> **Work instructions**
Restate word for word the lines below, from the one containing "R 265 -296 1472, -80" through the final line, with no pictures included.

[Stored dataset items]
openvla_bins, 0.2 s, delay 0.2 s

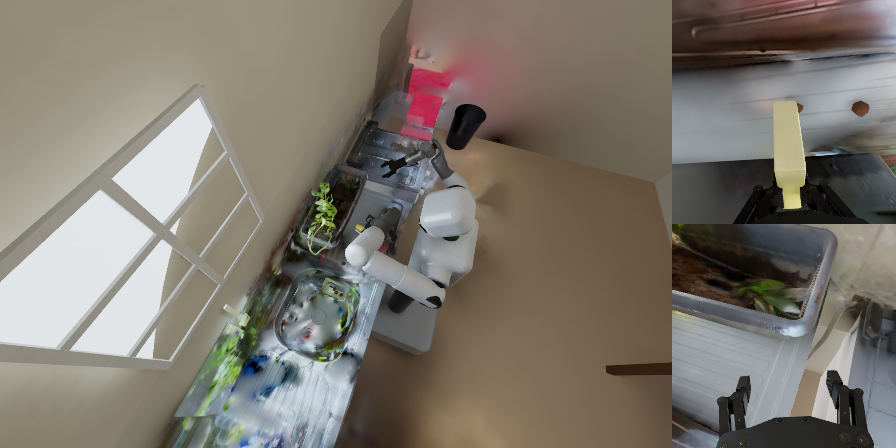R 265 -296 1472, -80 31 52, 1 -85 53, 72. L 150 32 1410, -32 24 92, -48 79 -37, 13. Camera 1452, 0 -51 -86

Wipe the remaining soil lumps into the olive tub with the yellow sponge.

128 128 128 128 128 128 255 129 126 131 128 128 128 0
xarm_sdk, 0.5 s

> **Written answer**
R 265 -296 1472, -80 31 52, 1 -85 53, 72. L 150 32 1410, -32 24 92, -48 79 -37, 13. Camera 1452, 0 -51 -86

Wipe the remaining soil lumps into the olive tub with the yellow sponge.

128 128 128 128 128 128 255 129 126 131 128 128 128 0
xarm_sdk, 0.5 s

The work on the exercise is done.